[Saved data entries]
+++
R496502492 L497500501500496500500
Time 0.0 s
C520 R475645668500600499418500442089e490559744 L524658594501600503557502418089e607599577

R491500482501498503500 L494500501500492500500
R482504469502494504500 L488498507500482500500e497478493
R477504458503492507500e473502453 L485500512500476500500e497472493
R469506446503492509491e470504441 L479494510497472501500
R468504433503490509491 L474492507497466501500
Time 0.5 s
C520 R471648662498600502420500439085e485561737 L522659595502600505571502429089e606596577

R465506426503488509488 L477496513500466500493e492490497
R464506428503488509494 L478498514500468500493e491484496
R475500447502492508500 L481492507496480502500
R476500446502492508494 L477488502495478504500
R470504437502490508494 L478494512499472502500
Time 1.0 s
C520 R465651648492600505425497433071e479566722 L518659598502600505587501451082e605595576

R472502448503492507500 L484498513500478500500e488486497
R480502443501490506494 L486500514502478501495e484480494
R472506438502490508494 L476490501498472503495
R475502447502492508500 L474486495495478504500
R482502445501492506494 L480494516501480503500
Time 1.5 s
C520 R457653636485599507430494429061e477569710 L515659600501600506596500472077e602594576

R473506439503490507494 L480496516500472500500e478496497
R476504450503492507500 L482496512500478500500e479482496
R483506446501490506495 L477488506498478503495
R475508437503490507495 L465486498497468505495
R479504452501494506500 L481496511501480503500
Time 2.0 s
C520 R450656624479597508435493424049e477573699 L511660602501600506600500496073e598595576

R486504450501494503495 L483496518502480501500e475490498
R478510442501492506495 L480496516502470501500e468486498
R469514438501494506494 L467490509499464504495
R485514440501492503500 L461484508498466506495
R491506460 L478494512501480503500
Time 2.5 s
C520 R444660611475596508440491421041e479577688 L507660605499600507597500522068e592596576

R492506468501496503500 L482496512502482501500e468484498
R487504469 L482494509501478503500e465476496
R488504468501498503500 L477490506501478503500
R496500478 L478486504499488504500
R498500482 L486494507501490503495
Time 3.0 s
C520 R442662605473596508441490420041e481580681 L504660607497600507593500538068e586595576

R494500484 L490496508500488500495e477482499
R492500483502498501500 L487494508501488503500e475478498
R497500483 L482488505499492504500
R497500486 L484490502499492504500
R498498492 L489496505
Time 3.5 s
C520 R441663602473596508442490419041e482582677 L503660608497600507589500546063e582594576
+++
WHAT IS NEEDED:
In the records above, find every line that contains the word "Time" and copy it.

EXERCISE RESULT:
Time 0.0 s
Time 0.5 s
Time 1.0 s
Time 1.5 s
Time 2.0 s
Time 2.5 s
Time 3.0 s
Time 3.5 s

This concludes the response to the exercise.